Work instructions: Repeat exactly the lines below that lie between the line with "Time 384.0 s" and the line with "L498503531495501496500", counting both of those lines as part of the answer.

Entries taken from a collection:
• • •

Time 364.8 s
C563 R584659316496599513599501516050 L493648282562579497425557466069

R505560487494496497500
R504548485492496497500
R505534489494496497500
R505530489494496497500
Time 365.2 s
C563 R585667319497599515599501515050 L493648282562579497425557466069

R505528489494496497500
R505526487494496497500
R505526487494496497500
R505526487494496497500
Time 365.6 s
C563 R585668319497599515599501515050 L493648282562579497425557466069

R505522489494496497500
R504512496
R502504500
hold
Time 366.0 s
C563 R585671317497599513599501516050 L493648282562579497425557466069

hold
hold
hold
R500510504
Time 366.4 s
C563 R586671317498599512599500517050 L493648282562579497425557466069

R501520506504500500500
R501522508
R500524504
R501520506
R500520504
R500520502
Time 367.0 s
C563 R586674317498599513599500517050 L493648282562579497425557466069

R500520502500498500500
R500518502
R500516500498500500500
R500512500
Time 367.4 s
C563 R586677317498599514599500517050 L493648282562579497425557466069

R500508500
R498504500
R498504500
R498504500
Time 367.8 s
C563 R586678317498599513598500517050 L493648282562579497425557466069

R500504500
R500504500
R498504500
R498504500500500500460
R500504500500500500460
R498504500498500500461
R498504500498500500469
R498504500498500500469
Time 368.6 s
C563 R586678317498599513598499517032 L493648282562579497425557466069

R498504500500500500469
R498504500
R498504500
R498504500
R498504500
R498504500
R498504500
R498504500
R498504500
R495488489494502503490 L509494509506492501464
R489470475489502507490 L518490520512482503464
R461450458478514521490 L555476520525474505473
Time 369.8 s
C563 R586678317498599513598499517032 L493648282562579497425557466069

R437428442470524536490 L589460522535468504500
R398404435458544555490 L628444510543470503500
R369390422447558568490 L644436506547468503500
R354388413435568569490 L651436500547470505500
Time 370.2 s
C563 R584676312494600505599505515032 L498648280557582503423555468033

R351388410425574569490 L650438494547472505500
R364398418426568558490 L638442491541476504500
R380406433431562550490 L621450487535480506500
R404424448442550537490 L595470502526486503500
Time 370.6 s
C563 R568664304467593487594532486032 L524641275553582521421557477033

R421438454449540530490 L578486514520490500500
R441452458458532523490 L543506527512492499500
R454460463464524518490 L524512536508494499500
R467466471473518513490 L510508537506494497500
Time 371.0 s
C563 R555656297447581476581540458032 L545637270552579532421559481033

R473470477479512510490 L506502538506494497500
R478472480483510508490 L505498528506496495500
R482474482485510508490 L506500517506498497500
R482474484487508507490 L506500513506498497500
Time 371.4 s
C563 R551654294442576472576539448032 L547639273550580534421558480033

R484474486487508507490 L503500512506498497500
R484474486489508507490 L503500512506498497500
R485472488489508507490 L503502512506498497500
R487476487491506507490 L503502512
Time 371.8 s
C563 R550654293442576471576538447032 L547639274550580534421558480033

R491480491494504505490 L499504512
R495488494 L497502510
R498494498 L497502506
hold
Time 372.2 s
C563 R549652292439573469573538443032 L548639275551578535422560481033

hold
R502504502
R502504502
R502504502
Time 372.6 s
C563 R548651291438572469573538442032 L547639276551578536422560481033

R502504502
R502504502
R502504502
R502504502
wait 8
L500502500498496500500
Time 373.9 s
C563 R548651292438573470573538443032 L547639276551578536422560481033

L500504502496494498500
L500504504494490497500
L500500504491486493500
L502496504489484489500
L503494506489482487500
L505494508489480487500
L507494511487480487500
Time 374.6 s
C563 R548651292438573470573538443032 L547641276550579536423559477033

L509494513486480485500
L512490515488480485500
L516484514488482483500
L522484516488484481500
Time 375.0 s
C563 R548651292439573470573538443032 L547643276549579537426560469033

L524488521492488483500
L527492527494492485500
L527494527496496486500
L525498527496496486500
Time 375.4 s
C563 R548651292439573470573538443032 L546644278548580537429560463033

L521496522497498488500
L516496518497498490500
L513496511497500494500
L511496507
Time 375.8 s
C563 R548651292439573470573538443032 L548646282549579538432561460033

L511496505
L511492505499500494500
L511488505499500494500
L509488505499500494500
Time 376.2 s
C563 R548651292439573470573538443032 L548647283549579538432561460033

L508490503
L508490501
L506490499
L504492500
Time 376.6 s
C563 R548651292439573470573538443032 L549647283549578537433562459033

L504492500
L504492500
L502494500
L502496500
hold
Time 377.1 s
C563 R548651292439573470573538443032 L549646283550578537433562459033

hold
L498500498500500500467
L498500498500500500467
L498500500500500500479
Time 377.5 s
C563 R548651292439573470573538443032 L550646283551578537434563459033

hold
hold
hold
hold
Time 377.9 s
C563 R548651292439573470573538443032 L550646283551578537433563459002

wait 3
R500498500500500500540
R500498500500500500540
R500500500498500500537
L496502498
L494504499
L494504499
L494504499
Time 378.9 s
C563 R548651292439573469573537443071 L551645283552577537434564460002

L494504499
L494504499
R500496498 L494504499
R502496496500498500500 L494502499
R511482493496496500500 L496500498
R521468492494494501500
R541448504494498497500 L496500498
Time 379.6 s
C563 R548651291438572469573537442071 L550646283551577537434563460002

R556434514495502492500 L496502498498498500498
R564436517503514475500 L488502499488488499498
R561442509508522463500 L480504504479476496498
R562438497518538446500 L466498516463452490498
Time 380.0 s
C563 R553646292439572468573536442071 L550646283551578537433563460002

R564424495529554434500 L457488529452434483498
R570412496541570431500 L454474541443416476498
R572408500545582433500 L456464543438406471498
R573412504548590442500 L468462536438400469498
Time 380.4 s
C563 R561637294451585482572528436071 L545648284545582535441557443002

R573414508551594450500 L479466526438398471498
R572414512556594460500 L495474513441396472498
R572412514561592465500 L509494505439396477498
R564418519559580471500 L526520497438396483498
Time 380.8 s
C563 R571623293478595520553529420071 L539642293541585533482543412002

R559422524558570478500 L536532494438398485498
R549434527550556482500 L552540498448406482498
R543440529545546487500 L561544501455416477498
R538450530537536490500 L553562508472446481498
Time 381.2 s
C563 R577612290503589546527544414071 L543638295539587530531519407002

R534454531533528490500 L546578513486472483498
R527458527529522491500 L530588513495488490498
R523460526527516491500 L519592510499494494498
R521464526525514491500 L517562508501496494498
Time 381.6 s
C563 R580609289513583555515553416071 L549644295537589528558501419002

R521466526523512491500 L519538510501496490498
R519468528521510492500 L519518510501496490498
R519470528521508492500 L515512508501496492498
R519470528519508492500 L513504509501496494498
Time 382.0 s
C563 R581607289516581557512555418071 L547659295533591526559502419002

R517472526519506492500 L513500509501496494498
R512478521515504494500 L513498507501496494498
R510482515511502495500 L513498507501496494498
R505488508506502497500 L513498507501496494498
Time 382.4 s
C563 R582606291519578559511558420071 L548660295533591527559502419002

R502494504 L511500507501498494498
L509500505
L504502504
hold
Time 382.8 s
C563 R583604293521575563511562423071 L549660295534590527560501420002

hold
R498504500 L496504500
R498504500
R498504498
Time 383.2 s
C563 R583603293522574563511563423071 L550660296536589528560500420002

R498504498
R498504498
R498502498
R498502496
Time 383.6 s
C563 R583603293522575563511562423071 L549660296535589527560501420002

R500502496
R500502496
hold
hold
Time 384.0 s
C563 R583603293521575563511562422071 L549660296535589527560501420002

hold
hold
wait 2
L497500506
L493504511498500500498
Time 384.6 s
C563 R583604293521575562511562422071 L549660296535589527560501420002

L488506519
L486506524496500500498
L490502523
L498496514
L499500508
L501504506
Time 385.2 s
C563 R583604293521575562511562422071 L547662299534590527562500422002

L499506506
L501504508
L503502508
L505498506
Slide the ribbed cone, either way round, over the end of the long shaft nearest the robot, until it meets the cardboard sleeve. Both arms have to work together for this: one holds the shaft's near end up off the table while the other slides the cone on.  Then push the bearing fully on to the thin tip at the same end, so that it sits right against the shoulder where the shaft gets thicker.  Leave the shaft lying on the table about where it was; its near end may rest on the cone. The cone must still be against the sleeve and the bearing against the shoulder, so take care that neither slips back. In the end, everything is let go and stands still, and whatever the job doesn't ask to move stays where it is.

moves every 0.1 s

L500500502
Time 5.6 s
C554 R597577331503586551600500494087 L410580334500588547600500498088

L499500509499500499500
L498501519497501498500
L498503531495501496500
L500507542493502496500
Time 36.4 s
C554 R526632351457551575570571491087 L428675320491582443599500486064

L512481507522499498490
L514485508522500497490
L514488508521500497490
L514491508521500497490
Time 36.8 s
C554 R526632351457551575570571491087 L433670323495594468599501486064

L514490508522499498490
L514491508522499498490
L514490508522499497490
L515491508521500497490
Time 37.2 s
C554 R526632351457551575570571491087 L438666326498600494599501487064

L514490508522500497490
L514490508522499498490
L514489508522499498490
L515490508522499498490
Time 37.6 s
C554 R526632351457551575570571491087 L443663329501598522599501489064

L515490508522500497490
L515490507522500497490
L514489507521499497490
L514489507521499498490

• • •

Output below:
Time 384.0 s
C563 R583603293521575563511562422071 L549660296535589527560501420002

hold
hold
wait 2
L497500506
L493504511498500500498
Time 384.6 s
C563 R583604293521575562511562422071 L549660296535589527560501420002

L488506519
L486506524496500500498
L490502523
L498496514
L499500508
L501504506
Time 385.2 s
C563 R583604293521575562511562422071 L547662299534590527562500422002

L499506506
L501504508
L503502508
L505498506
Slide the ribbed cone, either way round, over the end of the long shaft nearest the robot, until it meets the cardboard sleeve. Both arms have to work together for this: one holds the shaft's near end up off the table while the other slides the cone on.  Then push the bearing fully on to the thin tip at the same end, so that it sits right against the shoulder where the shaft gets thicker.  Leave the shaft lying on the table about where it was; its near end may rest on the cone. The cone must still be against the sleeve and the bearing against the shoulder, so take care that neither slips back. In the end, everything is let go and stands still, and whatever the job doesn't ask to move stays where it is.

moves every 0.1 s

L500500502
Time 5.6 s
C554 R597577331503586551600500494087 L410580334500588547600500498088

L499500509499500499500
L498501519497501498500
L498503531495501496500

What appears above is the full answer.